On May 7, India launched missiles on civil sites, which he claims to describe as a “terrorist infrastructure” through the border.

This caused a defensive response from Pakistan and an accumulation of later troops by the two countries along the border.

General SAHUR SHAMSHAD MIRZA, President of Pakistan of joint staff chiefs, said the two soldiers started the process of withdrawing troop levels.

“We almost returned to the pre-avril 22 situation … We are approaching this, or we must have approached it now,” said Mirza, the highest Pakistani military official to speak publicly since the conflict.

The Indian Defense Ministry of Defense and the office of the Indian Defense Staff did not immediately respond to Reuters’ comments on Mirza’s remarks.

Mirza, who is in Singapore to attend the Shangri-La dialogue forum, said that if there was no movement towards nuclear weapons during this conflict, it was a dangerous situation.

“Nothing happened this time,” he said. “But you cannot exclude a strategic calculation error at any time, because when the crisis is underway, the answers are different.”

He also said that the risk of climbing in the future had increased since the fighting this time was not limited to the IIOJK, the Himalayan panoramic region that the two nations govern in part but affirm entirely.

Dangerous trend

The two countries fought three great wars, including two above the contested region of cashmere and many armed skirmishes since the birth of British colonial India in 1947.
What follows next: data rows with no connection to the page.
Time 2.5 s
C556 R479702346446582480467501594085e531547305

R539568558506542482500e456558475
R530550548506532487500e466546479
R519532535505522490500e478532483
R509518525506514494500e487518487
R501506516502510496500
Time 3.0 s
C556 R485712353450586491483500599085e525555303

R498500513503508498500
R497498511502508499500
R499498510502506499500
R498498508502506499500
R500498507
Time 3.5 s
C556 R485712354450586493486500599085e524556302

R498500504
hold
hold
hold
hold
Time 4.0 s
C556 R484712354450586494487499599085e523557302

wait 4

“This (conflict) reduces the threshold between two countries which are contiguous nuclear powers … In the future, it will not be limited to the contested territory. This would amount to (all of India and (all of Pakistan,” said Mirza. “It is a very dangerous trend.”

Reuters reported that the rapid escalation of hostilities ended in part because of behind-the-scenes diplomacy involving the United States, India and Pakistan, and the key role played by Washington in peace brokerage.
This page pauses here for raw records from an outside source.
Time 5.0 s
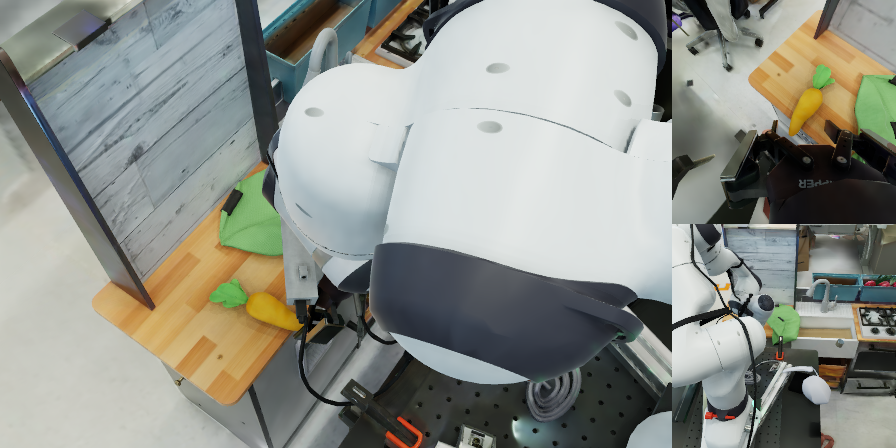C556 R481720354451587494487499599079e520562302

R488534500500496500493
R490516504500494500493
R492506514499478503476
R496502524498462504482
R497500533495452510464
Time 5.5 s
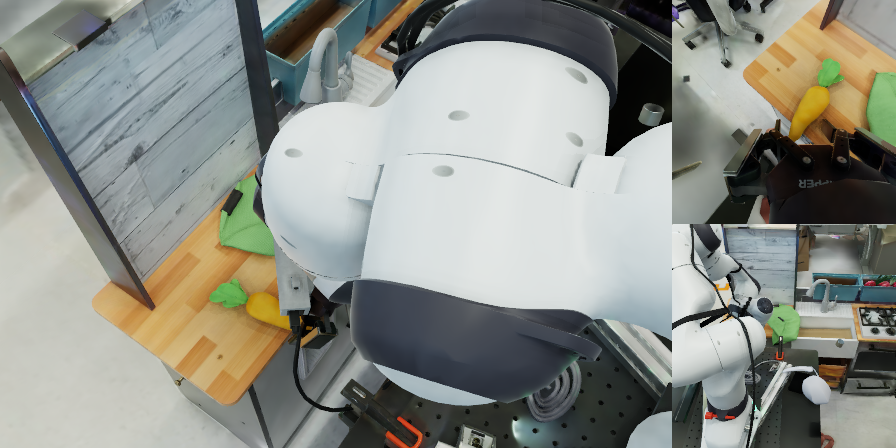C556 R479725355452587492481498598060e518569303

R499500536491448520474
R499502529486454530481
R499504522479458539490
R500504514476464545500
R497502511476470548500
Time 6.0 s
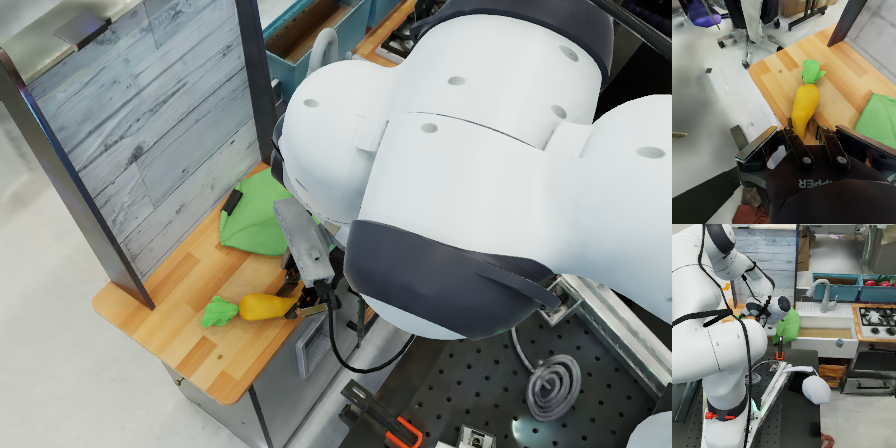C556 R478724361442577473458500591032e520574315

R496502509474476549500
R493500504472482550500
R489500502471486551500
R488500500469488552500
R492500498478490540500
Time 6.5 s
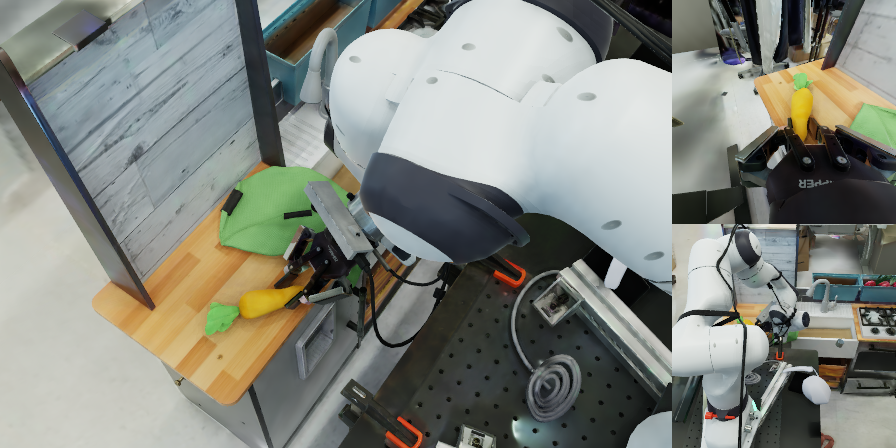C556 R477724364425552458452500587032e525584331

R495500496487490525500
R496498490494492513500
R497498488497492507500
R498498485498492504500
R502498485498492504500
India continues to deny any third party role in the ceasefire and said that any commitment between India and Pakistan must be bilateral.
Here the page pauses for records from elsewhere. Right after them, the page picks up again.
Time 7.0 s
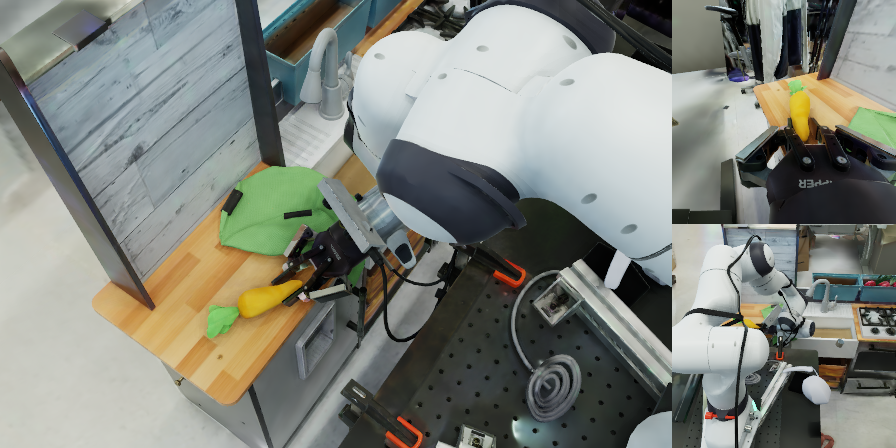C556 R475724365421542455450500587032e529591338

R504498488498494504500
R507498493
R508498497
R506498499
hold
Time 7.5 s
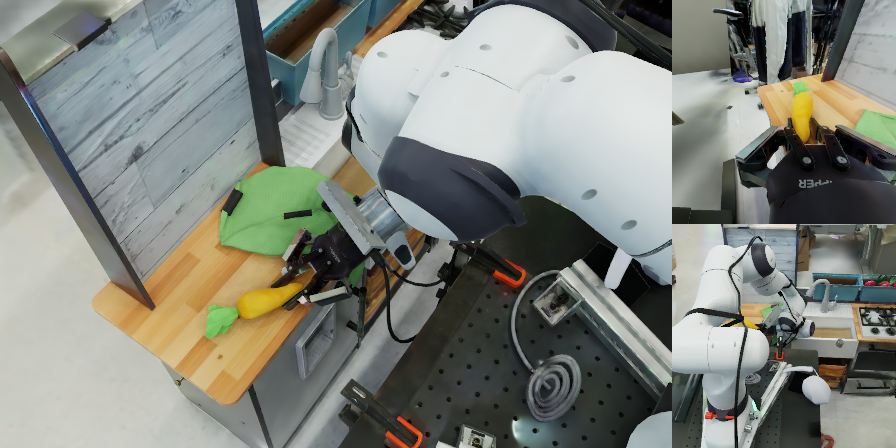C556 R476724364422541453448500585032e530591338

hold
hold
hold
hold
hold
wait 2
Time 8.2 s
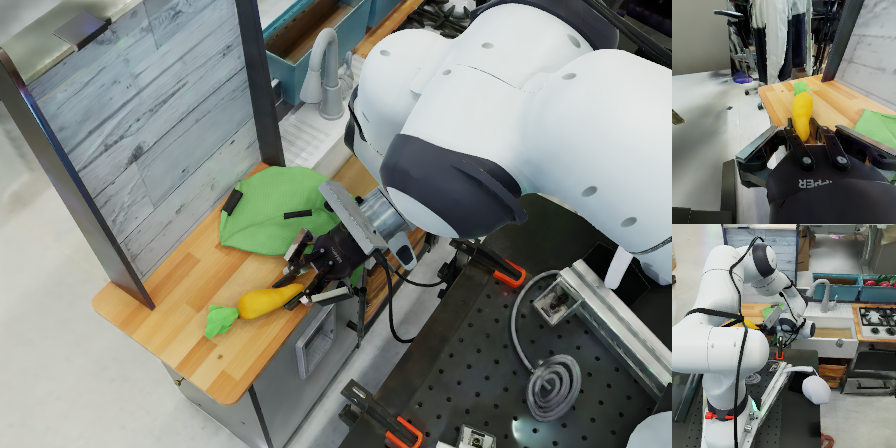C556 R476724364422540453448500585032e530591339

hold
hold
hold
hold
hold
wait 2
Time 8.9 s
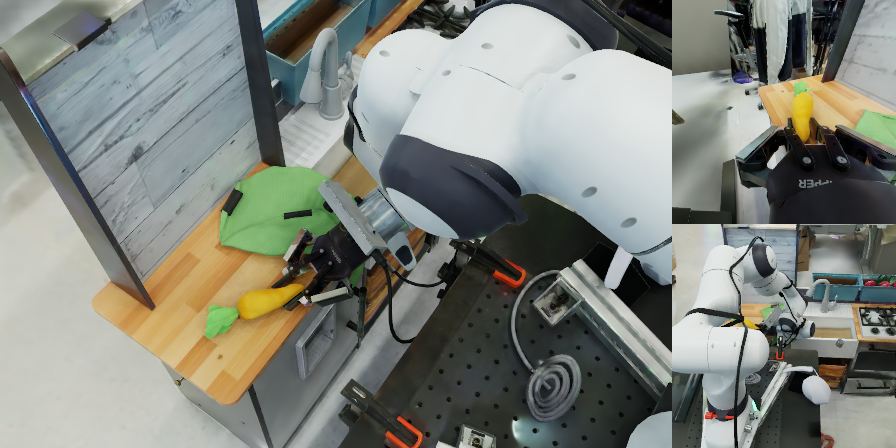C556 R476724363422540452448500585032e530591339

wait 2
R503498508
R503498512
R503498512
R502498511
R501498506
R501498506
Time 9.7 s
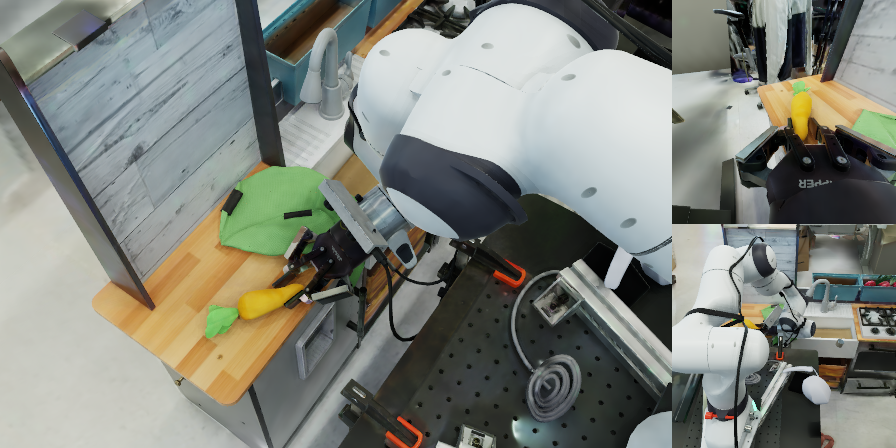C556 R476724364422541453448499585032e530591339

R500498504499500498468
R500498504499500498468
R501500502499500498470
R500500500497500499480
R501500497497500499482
But Mirza warned that international mediation could be difficult in the future due to a lack of crisis management mechanisms between countries.

“The temporal window so that the international community to intervene would now be very less, and I would say that damage and destruction can take place even before this window is operated by the international community,” he said.

Pakistan was open to dialogue, he added, but beyond a hotline of crisis between the general directors of military operations and a few hot lines at the tactical level on the border, there was no other communication between the two countries.

Mirza said there were no discussions on the channel or informal conferences to facilitate tensions.

He also declared that he did not intend to meet General Anil Chauhan, the Chief of the Defense Staff of India, who is also in Singapore for the Shangri-La forum.

“These problems can only be resolved by dialogue and consultations at the table. They cannot be resolved on the battlefield,” said Mirza.